The thing is, Limitless really wastes its premise by mostly ignoring all the consequences of being zapped from slightly above average to four-digit IQ. The intelligence thing is a total footnote. Instead, it’s kind of a standard drug movie. Bradley Cooper’s character has them, everyone else wants them, and he has to find a way out of this predicament. He doesn’t think his way out of it exactly, actually he doesn’t bother to think about how to solve his problems much at all. Like all smart people he just sort of goes with it (sarcasm indicated). The best the smartest man in the world can come up with is to hire a few bodyguards. Professor Moriarty this guy isn’t, though he does seem to know how to fight like Robert Downey Jr.’s Sherlock Holmes .

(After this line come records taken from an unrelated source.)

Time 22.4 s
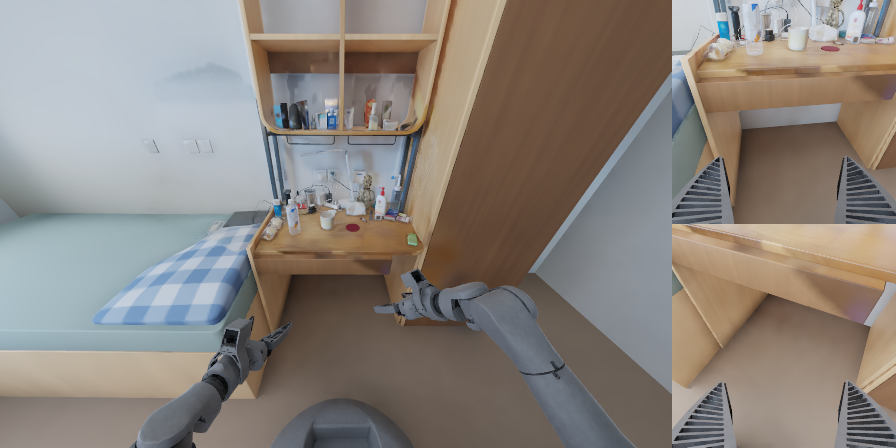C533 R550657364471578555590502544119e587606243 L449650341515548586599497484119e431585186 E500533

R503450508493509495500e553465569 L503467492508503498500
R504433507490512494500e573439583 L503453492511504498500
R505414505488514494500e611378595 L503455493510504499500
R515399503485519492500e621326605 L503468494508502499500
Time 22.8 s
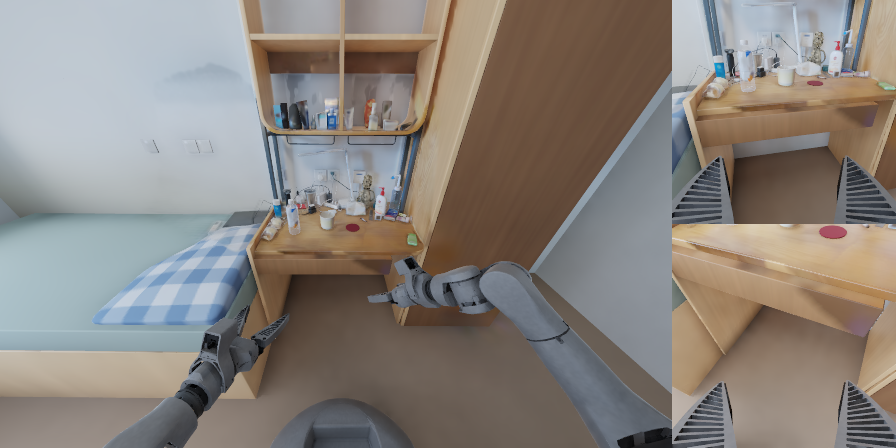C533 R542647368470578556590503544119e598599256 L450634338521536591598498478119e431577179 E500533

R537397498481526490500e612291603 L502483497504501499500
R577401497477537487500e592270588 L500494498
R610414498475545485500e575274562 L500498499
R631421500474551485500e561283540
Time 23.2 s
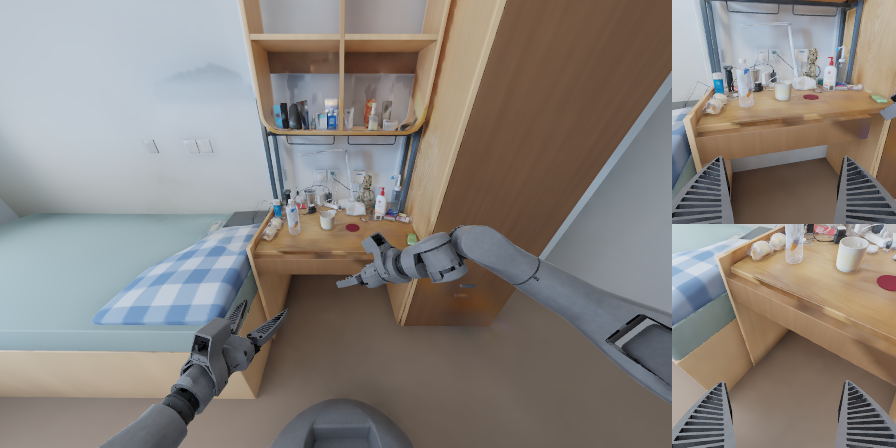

Limitless spends almost no time really delving into the massively raised IQ of Bradley Cooper, however it does use his increased brainpower as an excuse to engage in a sort of kinetic, visual trickery. Burger’s movie has a real eye for bright colors and strange warping effects which do more to keep you interested in what’s happening than in anything this story has going.

Not that there’s much of a story. Far too much of the film boils down to a series of disconnected viginettes which wouldn’t actually make any sense if Bradley Cooper wasn’t there to literally narrate every single second of the movie. I’m a big fan of voiceover narration, if you’re making film noir, but this isn’t Double Indemnity, it’s a drug movie. It’s a drug movie without a well-thought out story, so it cheats by having Bradley Cooper explain everything as it goes along.

In spite of all this, somehow I didn’t hate the time I spent with Limitless. Bradley Cooper remains a fascinating leading man. He’s easy to watch, even though let’s face it, he’s pretty much just playing Bradley Cooper. A lot of the credit for how watchable this throwaway film is, probably has to go to Burger, who makes those disconnected scenes feel as though they’re filled with a raw kind of energy, very like synapses firing in a brain pepped up on smart pills. Limitless isn’t smart, but it looks smart, and maybe that’s enough to get empty enjoyment out of it. It’s like watching The Fonz get free songs by punching a jukebox, and that never stops being fun.